А невеж становилось все больше. В девяностых годах у нас стала ходить горькая шутка: "Уехали золотые руки, золотые головы. Остались золотые зубы." Чем ничтожнее были чабаны и агрономы, приехавшие из самых глухих деревень, тем нахальнее они были и тем выше занимали посты. А ни одному чабану, достигшему места начальника, не будет приятно, когда рядом с ним кто-то, кто умнее его, он постарается сразу же окружить себя себе подобными - это элементарный закон психологии. И эти граждане навязали свой образ жизни всем остальным.

Азербайджан и по уровню жизни, и по международному положению, и по системе управления стал самой обычной латиноамериканской страной. Не описка ли это? Нет. Вообще, ту нишу, которую в Новом Свете занимает Латинская Америка, в Старом Свете занимает Кавказ. И здесь и там вспыльчивый народ, "горячий". Диктаторские методы управления также хорошо зарекомендовали себя, взяточничество тоже является общей проблемой. Прибавить к тому резкое разделение на богатых и бедных с весьма незначительной прослойкой пресловутого среднего класса. Это, впрочем, одна из проблем, стоящих сейчас перед всеми бедными странами в современном мире.

Извините, я разболтался.

x x x

От Волгограда поезд через донские степи повернул на запад, на Украину. Мы переехали по огромному мосту Дон. Боже мой, до чего удивительное зрелище! Какой огромный, величественный мост! На донском льду сидели рыболовы, просверлившие отверстия и удящие рыбу.

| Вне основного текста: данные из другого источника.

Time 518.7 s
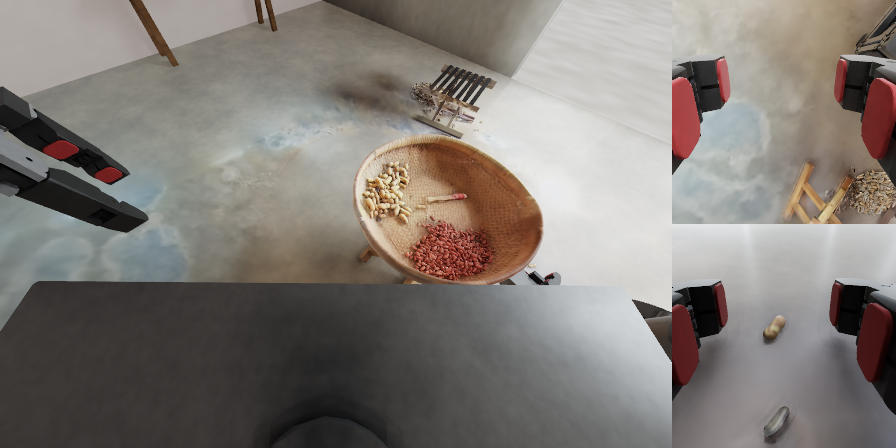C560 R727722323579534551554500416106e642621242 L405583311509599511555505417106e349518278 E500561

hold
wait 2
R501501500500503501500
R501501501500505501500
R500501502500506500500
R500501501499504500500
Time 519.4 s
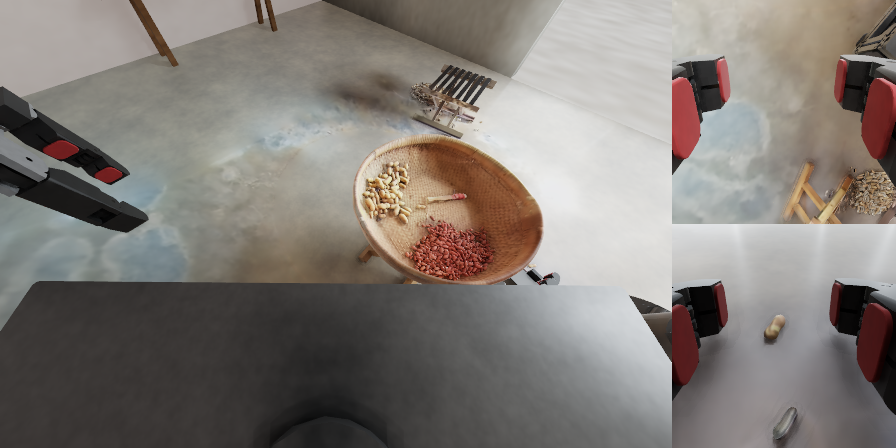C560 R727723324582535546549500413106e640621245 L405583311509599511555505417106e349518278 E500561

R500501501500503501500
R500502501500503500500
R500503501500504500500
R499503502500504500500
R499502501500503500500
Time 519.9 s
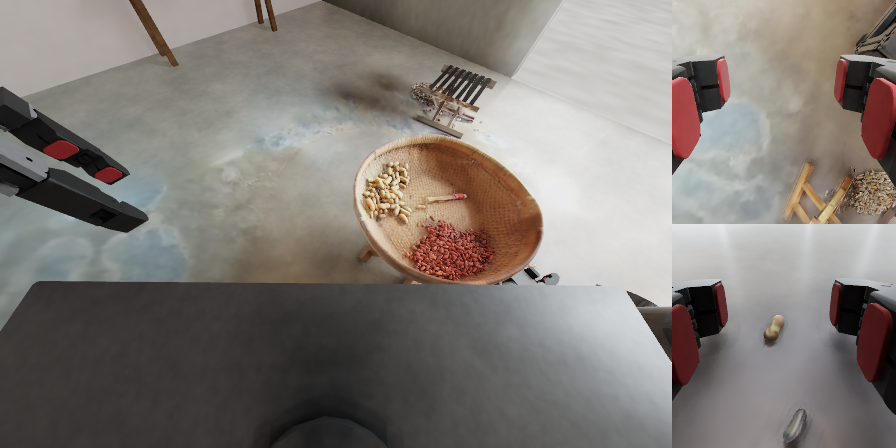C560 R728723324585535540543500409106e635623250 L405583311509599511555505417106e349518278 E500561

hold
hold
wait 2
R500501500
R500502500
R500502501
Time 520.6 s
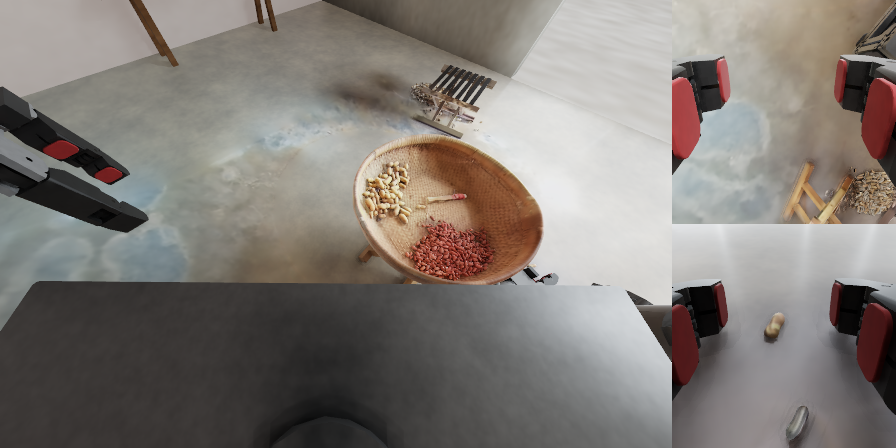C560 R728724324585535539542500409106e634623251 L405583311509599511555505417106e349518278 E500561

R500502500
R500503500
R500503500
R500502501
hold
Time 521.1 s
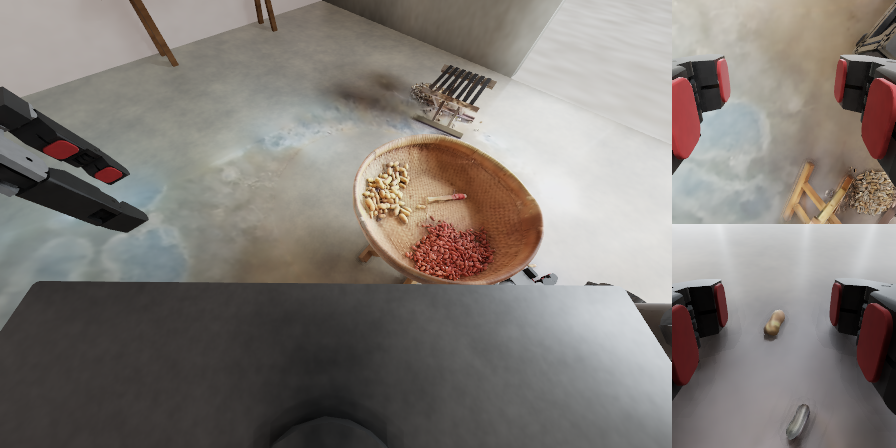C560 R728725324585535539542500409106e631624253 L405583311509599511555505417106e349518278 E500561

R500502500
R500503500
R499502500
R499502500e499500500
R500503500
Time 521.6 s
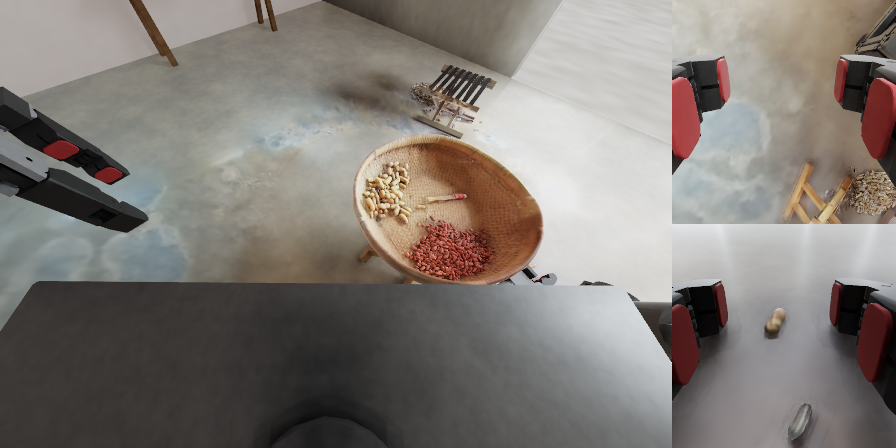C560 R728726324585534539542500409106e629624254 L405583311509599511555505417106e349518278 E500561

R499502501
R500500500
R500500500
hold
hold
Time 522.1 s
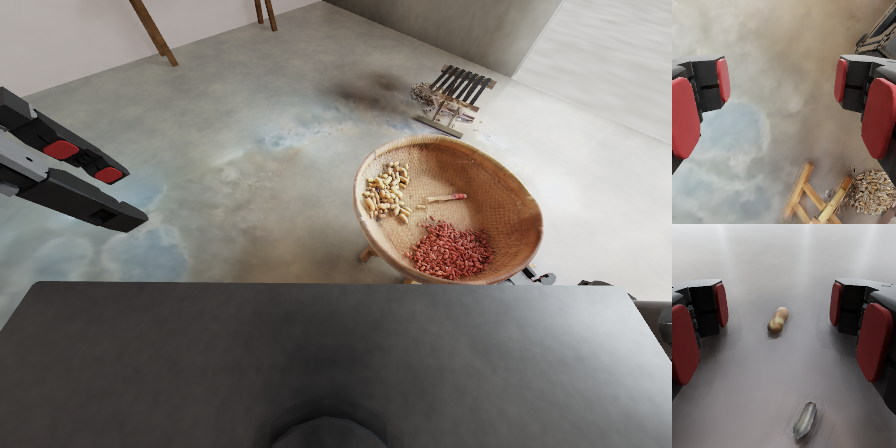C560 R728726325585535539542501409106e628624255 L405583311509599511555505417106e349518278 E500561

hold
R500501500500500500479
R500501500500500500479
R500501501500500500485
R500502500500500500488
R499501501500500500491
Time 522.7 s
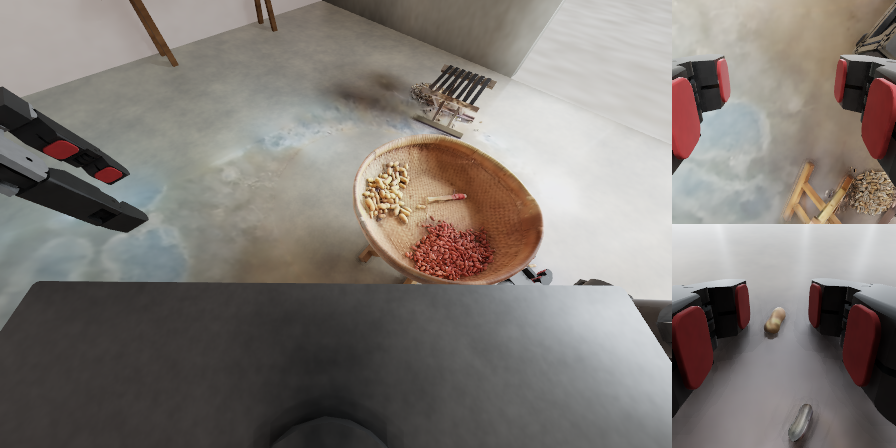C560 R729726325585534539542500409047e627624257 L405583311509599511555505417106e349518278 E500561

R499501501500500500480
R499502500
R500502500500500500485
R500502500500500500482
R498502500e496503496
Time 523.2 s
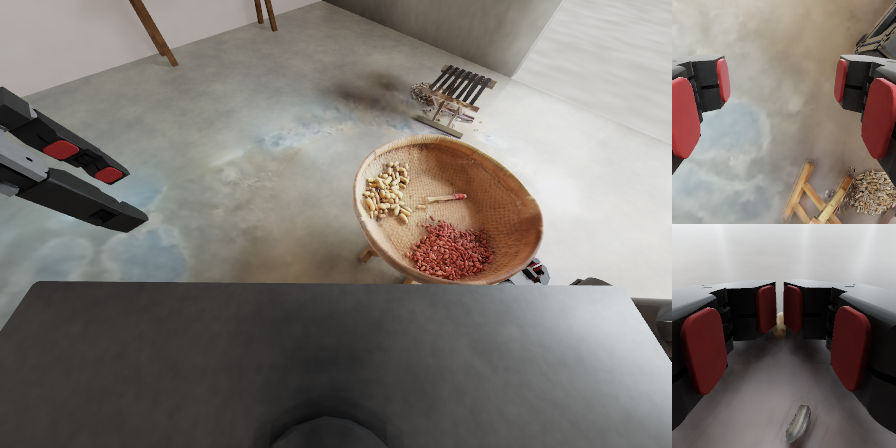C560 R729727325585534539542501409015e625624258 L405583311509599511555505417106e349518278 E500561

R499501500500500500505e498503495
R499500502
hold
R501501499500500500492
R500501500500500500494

Проводники опять завели свой магнитофон. Что за привычка у кожюров заводить музыку во всю мощь! Эмин по-прежнему дрыхнул на верхней полке, осушив последнюю из своих четырех бутылок беленькой.

На станции Морозовск Ростовской области по перрону ходили русские женщины и кричали "Араг, араг!". Араг - это по-азерски "водка". Изучили уже, видать. Эмин проснулся и пополнил свои запасы еще двумя бутылками арага.

На одной из станций, не то Лихая, не то Лиховская зашла транспортная милиция. Потребовали у меня документы. Я им дал. Орлы проверили, отдали и ушли. Видимо, я не числюсь у них в списках террористов. И никто не вымогает, надо же - что значит выехать из Пустыни. Чудеса, да и только.

После обеда подъехали к российской станции Гуково, пограничному с Украиной поселку.

Заходит пограничница. Молодая, статная казачка, одетая в военную юбку и черные чулки.

- Документы !

С трудом удалось растолкать Эмина. Он спал наверху. Он проснулся, протер залитые арагом глаза, уставился на пограничницу и стал рассеянно искать паспорт. Залез в карман - нету. Под задницей. Нету. Под матрас руку сунул, не нащупал. Кое-как слез сверху, еще раз пошарил под матрасом, поглубже, и вытащил оттуда свой документ. Та проверила и говорит проводнику:

- А кто у вас из Грузии ?

Проводник ответил, что не в курсе.

Эмин:

- А зачем вам Грузия? Там совсем плохо, голодно, холодно.

- А вы откуда знаете?

- А я был там.

Пограничница прошла в следующее купе, и встала в проходе, повернувшись к нам спиной.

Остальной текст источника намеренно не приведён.